Que signifie l’audit environnemental ? Il est difficile de définir cette notion sans préciser le
sens donné au mot audit. L’audit peut être défini comme « un processus d’évaluation, au
terme duquel une opinion est émise, ainsi que d’éventuelles recommandations destinées à
améliorer les activités auditées » (Thiery-Dubuisson, 2009, p.2). D’origine comptable et
financière, l’audit s’est étendu à l’ensemble des opérations de l’entreprise : informatique,
achats, production, marketing, social… En effet, jugées efficaces par les dirigeants des grands
groupes, les méthodes de travail élaborées par les auditeurs financiers et commissaires aux
comptes furent transposées aux domaines non financiers dans la seconde moitié du vingtième
siècle. Chaque chaîne d’opérations, chaque fonction, voire, dans certains cas, chaque
situation, est alors devenue potentiellement auditable (Combemale et Igalens, 2005, p.8). Le
domaine environnemental n’échappe pas à cette démarche expansionniste de l’audit. L’audit
environnemental apparaît donc comme une nouvelle déclinaison de l’audit opérationnel.
Plusieurs propositions sont avancées dans la littérature pour définir cette nouvelle pratique.
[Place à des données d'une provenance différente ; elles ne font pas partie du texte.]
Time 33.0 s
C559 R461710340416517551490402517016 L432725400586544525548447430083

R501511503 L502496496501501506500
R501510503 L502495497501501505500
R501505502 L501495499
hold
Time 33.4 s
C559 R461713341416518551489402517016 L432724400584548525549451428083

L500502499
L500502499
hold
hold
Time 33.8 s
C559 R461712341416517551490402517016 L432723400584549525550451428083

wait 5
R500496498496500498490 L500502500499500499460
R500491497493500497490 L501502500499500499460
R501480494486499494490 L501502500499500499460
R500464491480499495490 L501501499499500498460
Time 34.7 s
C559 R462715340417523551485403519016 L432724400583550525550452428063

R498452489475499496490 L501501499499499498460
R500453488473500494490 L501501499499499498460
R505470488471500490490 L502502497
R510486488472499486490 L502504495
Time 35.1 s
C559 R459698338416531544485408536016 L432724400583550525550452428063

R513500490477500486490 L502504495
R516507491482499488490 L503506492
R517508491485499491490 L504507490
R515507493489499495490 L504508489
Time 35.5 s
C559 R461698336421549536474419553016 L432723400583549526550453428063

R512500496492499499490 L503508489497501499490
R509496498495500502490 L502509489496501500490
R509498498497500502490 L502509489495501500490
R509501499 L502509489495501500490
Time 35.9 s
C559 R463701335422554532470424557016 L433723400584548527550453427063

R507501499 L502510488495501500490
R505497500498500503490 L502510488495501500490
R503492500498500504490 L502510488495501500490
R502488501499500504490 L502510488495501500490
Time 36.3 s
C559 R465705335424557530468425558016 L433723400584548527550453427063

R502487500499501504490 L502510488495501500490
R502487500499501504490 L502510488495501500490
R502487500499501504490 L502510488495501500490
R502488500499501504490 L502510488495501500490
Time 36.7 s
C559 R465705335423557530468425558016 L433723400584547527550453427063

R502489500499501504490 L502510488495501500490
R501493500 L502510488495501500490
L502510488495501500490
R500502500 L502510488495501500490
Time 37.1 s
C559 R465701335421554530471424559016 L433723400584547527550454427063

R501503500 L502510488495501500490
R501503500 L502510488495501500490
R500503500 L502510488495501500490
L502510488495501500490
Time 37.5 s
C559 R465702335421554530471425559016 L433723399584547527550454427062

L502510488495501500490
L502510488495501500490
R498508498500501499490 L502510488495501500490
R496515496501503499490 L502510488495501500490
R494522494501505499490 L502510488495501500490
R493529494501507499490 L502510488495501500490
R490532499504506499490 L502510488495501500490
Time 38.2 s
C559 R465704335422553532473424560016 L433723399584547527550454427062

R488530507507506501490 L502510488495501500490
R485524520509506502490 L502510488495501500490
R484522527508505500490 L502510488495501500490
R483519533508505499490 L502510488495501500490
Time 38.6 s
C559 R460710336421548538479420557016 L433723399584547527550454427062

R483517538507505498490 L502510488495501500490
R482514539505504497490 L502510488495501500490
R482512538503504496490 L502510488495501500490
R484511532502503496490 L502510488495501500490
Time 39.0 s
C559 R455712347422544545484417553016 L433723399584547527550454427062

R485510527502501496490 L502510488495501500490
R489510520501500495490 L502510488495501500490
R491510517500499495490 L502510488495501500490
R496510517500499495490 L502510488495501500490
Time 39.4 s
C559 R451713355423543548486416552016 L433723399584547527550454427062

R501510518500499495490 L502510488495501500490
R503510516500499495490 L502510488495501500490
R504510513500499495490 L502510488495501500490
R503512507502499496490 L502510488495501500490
« Bien qu’on insiste souvent sur la confusion entourant [ces] définitions, il s’agit en fait d’un
faux débat, car toutes les définitions renvoient à une évaluation systématique et documentée,
seuls les objectifs et l’objet de la vérification changent » (Gendron, 2004, p.185). C’est
pourquoi, nous retenons dans cette recherche la définition officielle selon laquelle l’audit
environnemental est « une évaluation systématique, documentée, périodique et objective des
performances environnementales d’une organisation, du système de management et des
procédés destinés à assurer la protection de l’environnement. (…) Le programme d’audit vise
en particulier à évaluer les systèmes de management en place et à déterminer la conformité à
la politique et au programme de l’organisation, lesquels prévoient notamment le respect des
1 Dans la suite de l’article, nous utiliserons les expressions « audit » et « vérification » de manière
interchangeable malgré le débat portant sur l’usage du terme audit dans le domaine environnemental.